Crítica de cinema - Três planos
04/02/2019 18:09 - Atualizado em 07/02/2019 14:41
(Vice) -
Quem conhece um pouco da linguagem do cinema e da história dos Estados Unidos, pode concentrar-se apenas na interpretação de Christian Bale no papel de Dick Cheney. Não lembro bem de Cheney em movimento, concedendo entrevistas em TVs. Portanto, não me sinto à vontade para comentar o desempenho de Bale. Sei que ele é um ator camaleônico, capaz de emagrecer a ponto de ficar esquelético ou engordar a ponto de exibir uma grande barriga. Tanto a população dos Estados Unidos quanto a Academia que concede o Oscar gostam de filmes biográficos e de performances. Conta mais a boa imitação que a boa interpretação. Vejam-se os casos de Churchill, da rainha Elisabeth II, de Margareth Tatcher, de Stephen Hawking, entre outros.
Os filmes que valorizam performances correm o risco de isolar o personagem central por falta de performances daqueles que o rodeiam. Em “Vice”, George W. Bush, representado por Sam Rockwell, está muito distante do ex-presidente, sumindo diante de Bale.
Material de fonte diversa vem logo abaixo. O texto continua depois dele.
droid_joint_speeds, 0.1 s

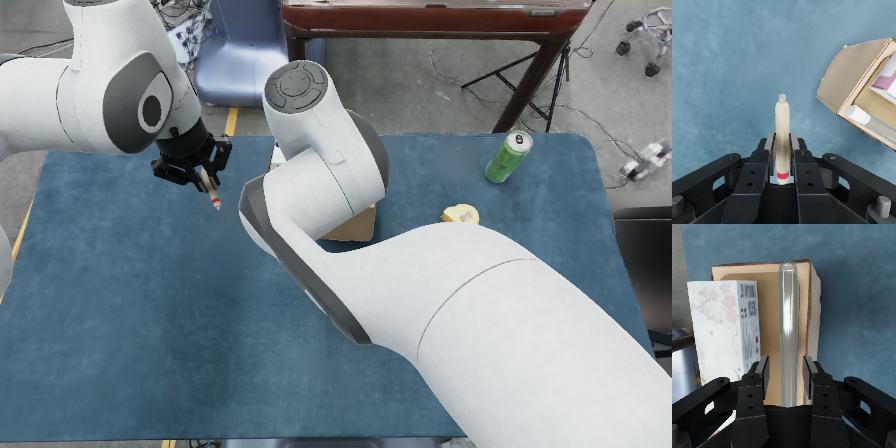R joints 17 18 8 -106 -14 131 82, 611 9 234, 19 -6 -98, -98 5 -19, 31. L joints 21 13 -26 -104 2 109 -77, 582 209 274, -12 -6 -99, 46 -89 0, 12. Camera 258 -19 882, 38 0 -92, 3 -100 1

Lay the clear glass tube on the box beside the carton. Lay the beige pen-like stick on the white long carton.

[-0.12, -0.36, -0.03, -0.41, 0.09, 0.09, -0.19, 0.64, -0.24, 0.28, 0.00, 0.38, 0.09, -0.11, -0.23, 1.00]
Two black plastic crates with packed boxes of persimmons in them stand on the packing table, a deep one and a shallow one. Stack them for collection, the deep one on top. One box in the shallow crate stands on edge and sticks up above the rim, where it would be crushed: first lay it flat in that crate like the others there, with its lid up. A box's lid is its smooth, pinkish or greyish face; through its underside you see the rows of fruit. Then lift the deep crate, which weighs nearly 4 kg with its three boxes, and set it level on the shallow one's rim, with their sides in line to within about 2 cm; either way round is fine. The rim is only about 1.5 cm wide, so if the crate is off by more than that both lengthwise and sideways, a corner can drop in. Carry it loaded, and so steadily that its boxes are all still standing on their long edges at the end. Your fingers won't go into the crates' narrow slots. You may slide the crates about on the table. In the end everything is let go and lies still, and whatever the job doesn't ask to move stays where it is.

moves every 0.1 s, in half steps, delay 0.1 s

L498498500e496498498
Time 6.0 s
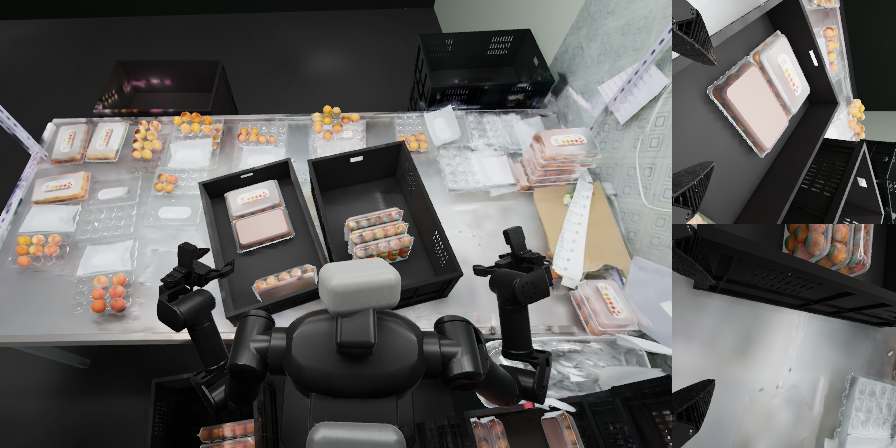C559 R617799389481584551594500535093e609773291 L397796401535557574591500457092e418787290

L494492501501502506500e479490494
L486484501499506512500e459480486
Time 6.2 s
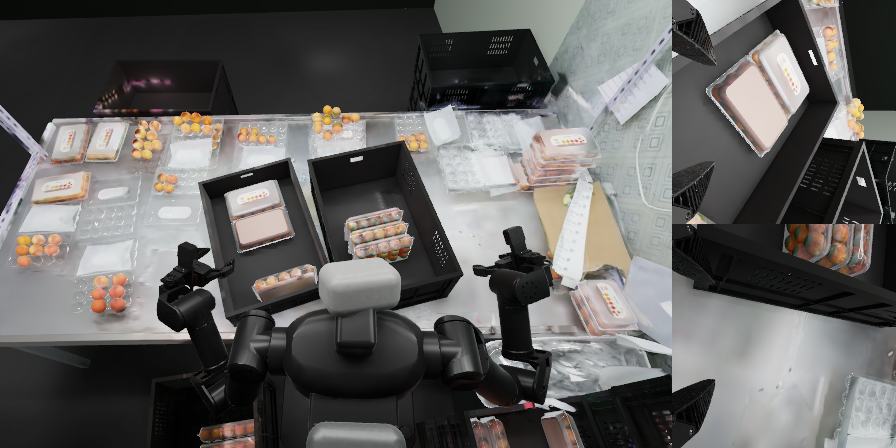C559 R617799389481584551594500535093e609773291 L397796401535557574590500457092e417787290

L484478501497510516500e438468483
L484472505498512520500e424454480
Amy Adams, Steve Carell (como Donald Rumsfeld) e Tyler Perry (como Colin Powell) saem-se bem.
Quanto à biografia do vice Dick Cheney, nada a estranhar. Conheço bem as misérias e grandezas da história da humanidade. Mais as misérias que as grandezas, notadamente da história ocidental nos últimos 600 anos. Mais particularmente, da história dos Estados Unidos nos seus quase 250 anos.
Mateusinho
Mateusinho / Divulgação
No filme dirigido e roteirizado por Adam McKay, o que mais me chamou a atenção foi a forma de narrar. No primeiro plano, a fala dos personagens conta a história da carreira típica de um cidadão de classe média do país que, de estudante medíocre, alcança a vice-presidência da república seguindo a linha conservadora, mentirosa e torpe. Trata-se da política pragmática do Partido Republicano. Mas, em segundo plano, o filme é narrado por Kurt (Jesse Plemons), o homem que morreu e teve seu coração transplantado para Cheney. Em princípio, sua narrativa parece a de uma voz onisciente, como é muito comum em literatura. Mas, no final, ficam claros seus limites humanos.
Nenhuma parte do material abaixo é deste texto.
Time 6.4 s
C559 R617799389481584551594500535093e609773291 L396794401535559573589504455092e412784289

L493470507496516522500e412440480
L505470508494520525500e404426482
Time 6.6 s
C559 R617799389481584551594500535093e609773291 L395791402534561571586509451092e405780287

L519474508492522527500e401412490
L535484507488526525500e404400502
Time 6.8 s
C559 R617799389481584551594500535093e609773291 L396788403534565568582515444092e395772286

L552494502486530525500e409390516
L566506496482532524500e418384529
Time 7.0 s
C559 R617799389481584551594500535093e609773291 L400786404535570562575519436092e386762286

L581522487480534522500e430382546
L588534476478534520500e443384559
Considere-se também a narrativa visual do diretor, com curtos planos-sequência e com cortes espaciais e temporais rápidos que remetem ao passado e ao futuro. É intenso também o uso de flashbacks. Quando parecia que Cheney havia chegado ao fim de carreira e poderia recolher-se à sua mansão, o diretor simula o final do filme, exibindo os créditos. Mas a história recomeça com a chegada de Cheney à vice-presidência de Bush, com a destruição das Torres Gêmeas pela Al-Qaeda e com a invasão do Afeganistão e do Iraque pelos Estados Unidos e aliados. Como o filme remonta aos anos de formação do rapaz Cheney, talvez os cortes tenham sido o recurso para enxugar a biografia. Por um lado, estes cortes agilizam o filme, mas, por outro lado, dificultam o espectador acostumado com narrativas contínuas e lineares a acompanhar a história.
A fotografia de Greig Fraser não apresente novidades além dos cortes, que é mais um recurso de montagem que de câmara. Quanto à música de Nicholas Britell, ele pretende a imponência das composições de Aron Copland, que exalta as grandezas dos Estados Unidos.